The Jakarta Post, 3/31/2004 7:42:53 PM
U.S. hopes Hambali evidence will keep Ba'asyir jailed: Llawyer
JAKARTA (AFP): The United States is plotting to keep radical Muslim cleric Abu
Bakar Ba'asyir behind bars in Indonesia by sharing testimony from top terror suspect
Hambali, Ba'asyir's lawyer said Wednesday.
"Washington's decision to give Jakarta 125 transcripts from Hambali's interrogation
was an attempt to "engineer" a new case against Ba'asyir in Indonesia," Mohammad
Assegaf said.
A district court last September cleared the cleric of treason charges but U.S.

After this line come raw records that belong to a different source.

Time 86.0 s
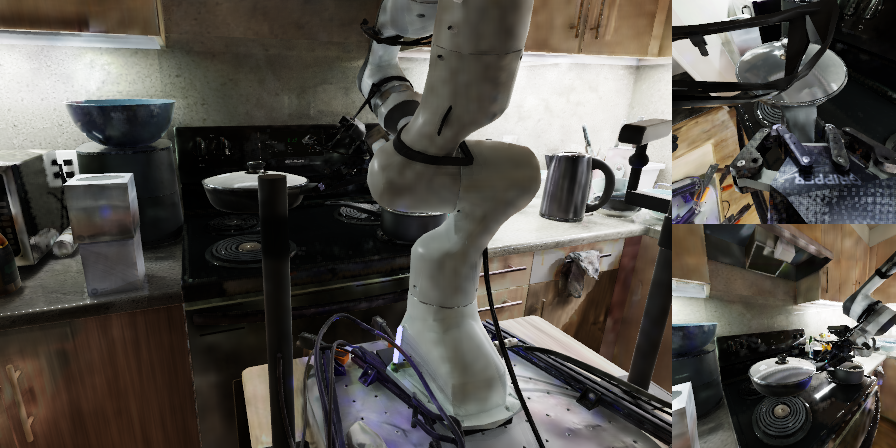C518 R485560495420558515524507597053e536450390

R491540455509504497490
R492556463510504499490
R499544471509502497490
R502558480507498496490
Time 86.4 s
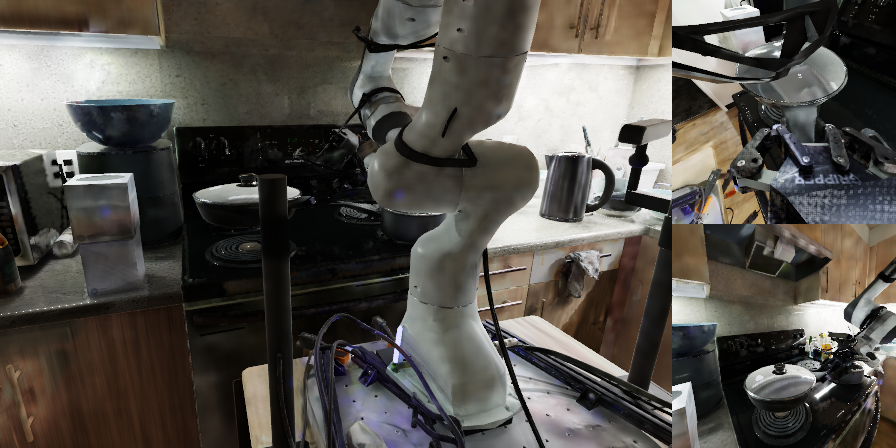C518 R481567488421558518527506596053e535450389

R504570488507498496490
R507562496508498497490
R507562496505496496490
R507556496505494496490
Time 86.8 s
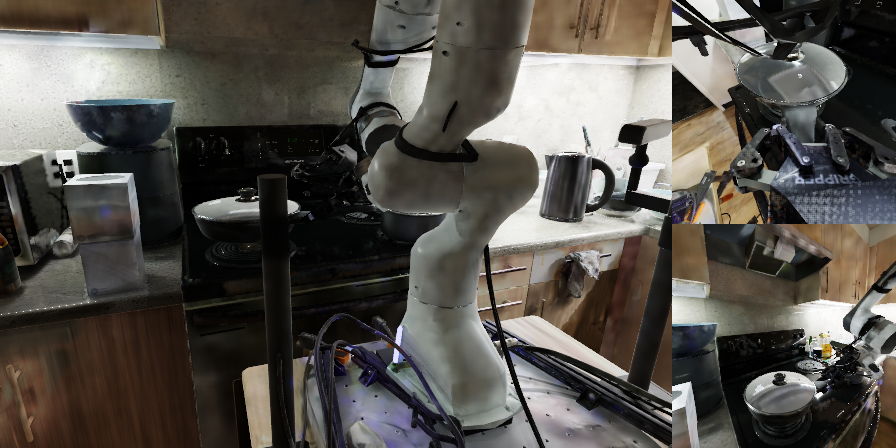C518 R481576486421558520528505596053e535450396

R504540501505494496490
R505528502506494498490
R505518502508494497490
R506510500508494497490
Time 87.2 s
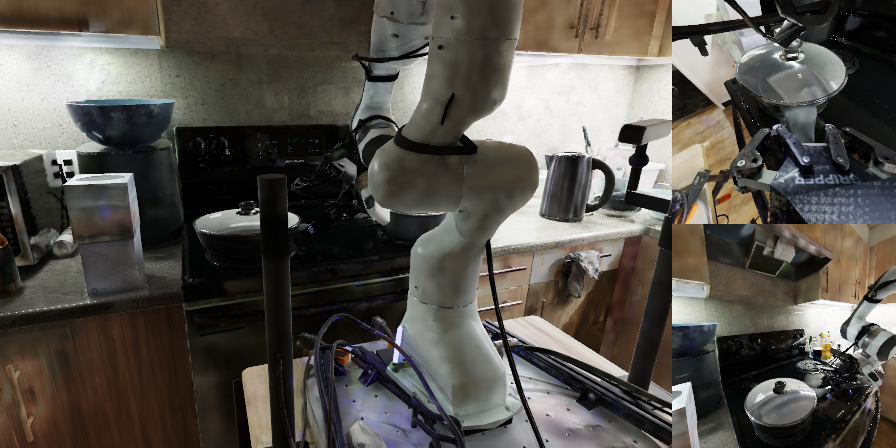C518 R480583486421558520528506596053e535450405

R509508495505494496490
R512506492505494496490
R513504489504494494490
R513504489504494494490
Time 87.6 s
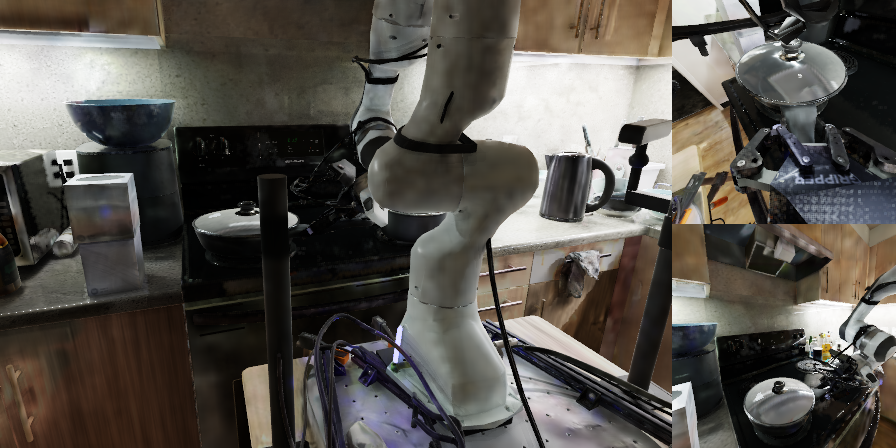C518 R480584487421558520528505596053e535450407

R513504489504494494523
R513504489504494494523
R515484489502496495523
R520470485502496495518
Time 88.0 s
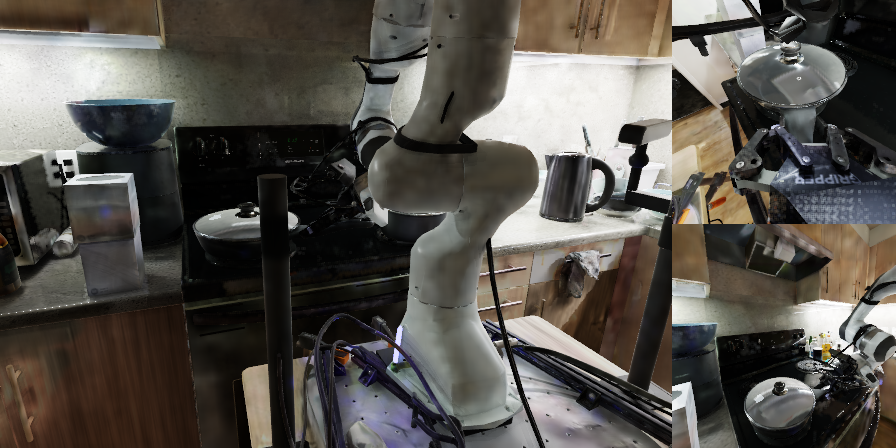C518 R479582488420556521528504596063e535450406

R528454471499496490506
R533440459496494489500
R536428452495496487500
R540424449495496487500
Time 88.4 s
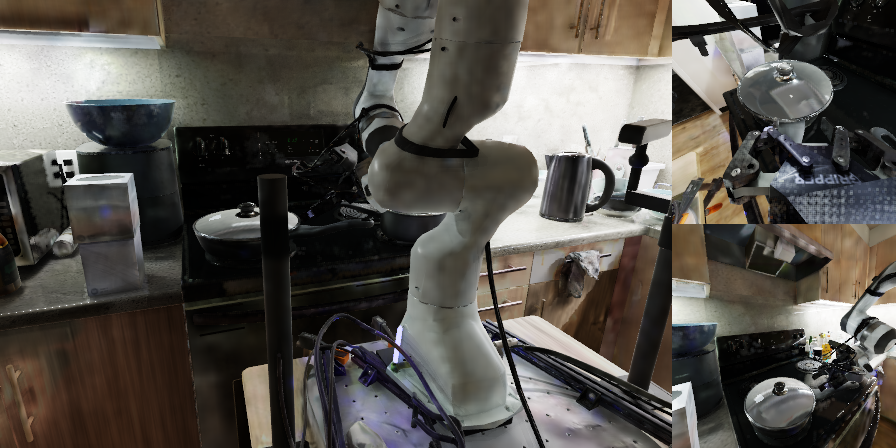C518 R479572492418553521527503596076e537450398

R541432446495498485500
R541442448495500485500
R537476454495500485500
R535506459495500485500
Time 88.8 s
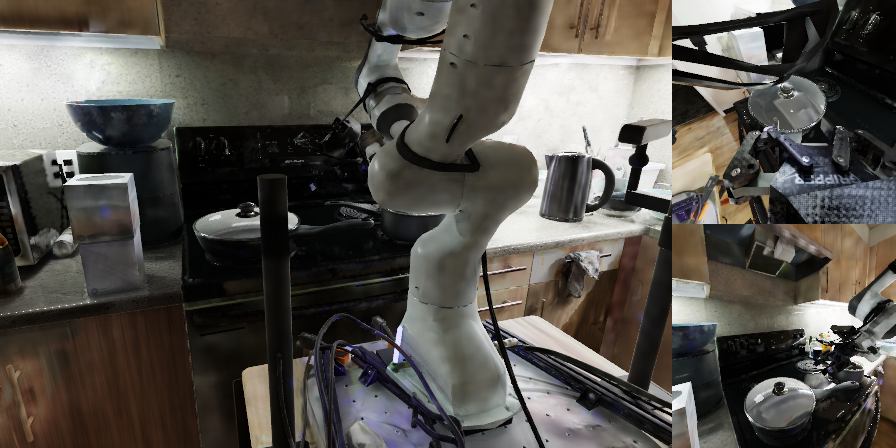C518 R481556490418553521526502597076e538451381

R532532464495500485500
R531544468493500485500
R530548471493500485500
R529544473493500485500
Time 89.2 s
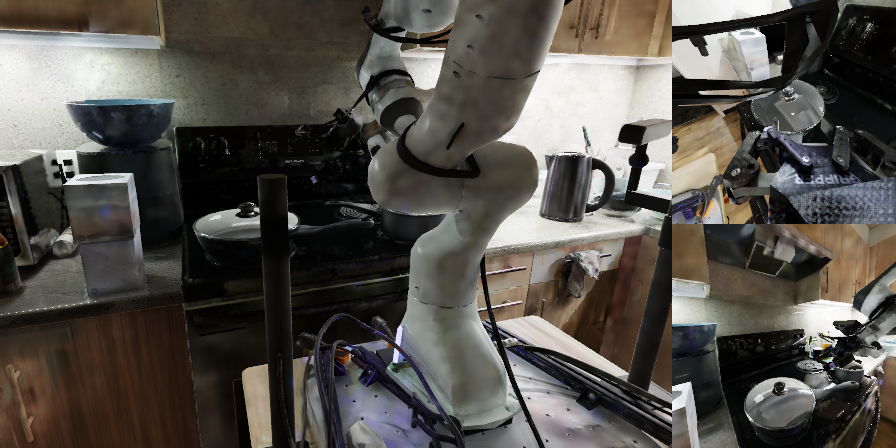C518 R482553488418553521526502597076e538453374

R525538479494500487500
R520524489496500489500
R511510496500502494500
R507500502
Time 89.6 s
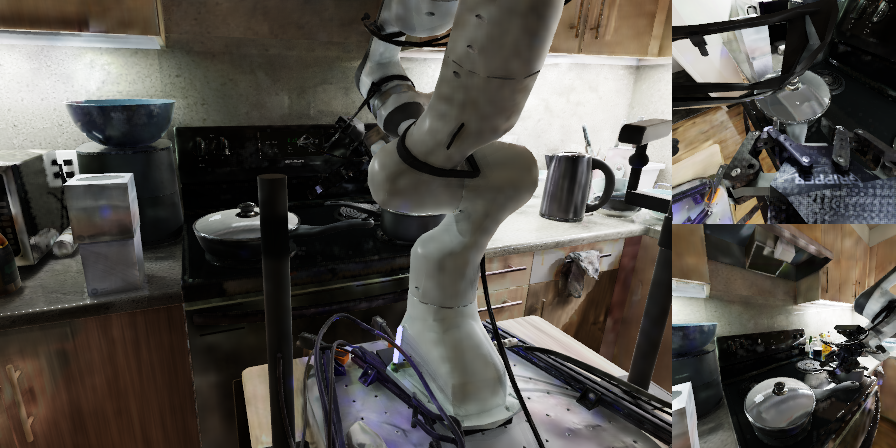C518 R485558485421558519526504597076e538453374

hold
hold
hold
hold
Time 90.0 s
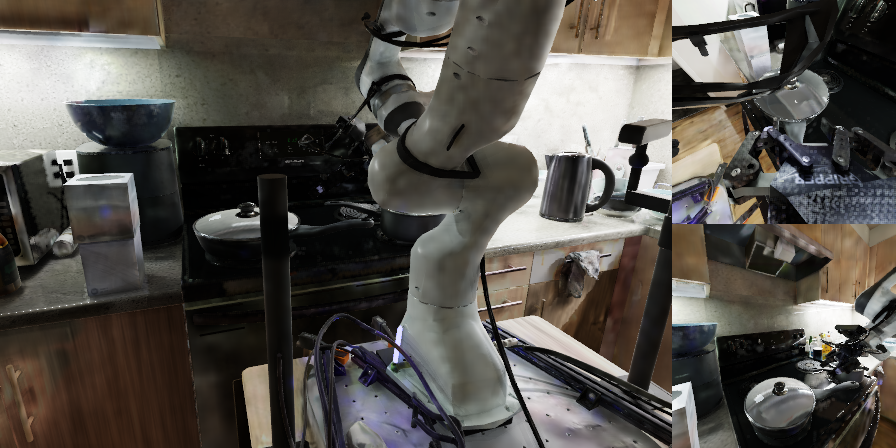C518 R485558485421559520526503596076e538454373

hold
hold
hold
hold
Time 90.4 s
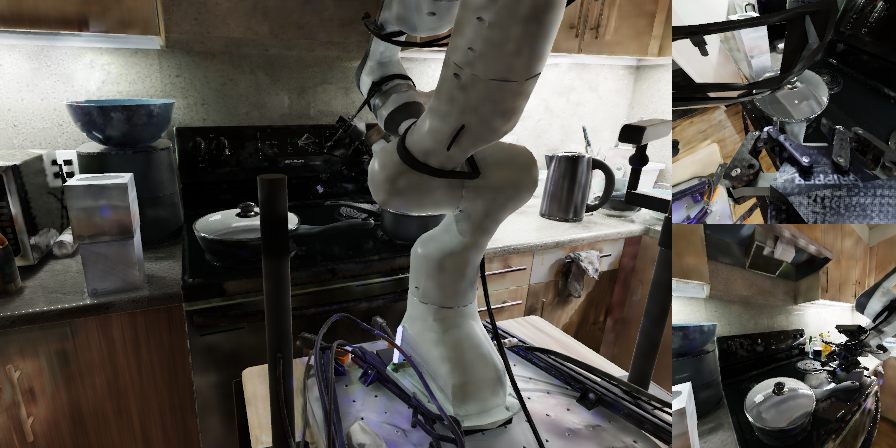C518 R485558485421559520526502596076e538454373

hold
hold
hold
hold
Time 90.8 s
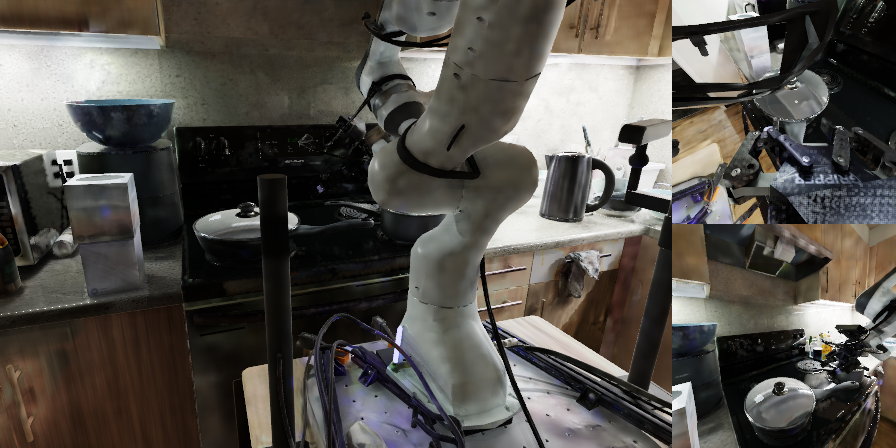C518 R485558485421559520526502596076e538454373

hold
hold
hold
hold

Homeland Security Secretary Tom Ridge said earlier this month that Ba'asyir, 65,
was deeply involved in terrorism.
Foreign governments, especially the U.S. and Australia, accuse Ba'asyir of having led
the Al-Qaeda-linked Jemaah Islamiyah blamed for the Bali bombings of October 2002
which killed 202 people, and for a string of other deadly attacks.
"We have to anticipate possible attempts by the U.S. to engineer (such a plot)," said
Assegaf.
"We are worried that the documents will be used as a legal base to prosecute
Ba'asyir as a terrorist because he has never been put on trial as one," the lawyer
said.
By sharing the documents the United States "clearly shows that they are not willing
to see" Ba'asyir freed from prison, he added.
No immediate comment was available from U.S. embassy officials in Jakarta.
Hambali, a suspected senior figure in both Jemaah Islamiyah and Al-Qaeda itself, has
been in U.S. custody since his arrest last August in Thailand.
Ba'asyir is to be released from a Jakarta prison on April 30 after the supreme court
halved a three-year sentence for immigration offenses and document forgery. The
move prompted expressions of disappointment from Australia, Singapore and the U.S.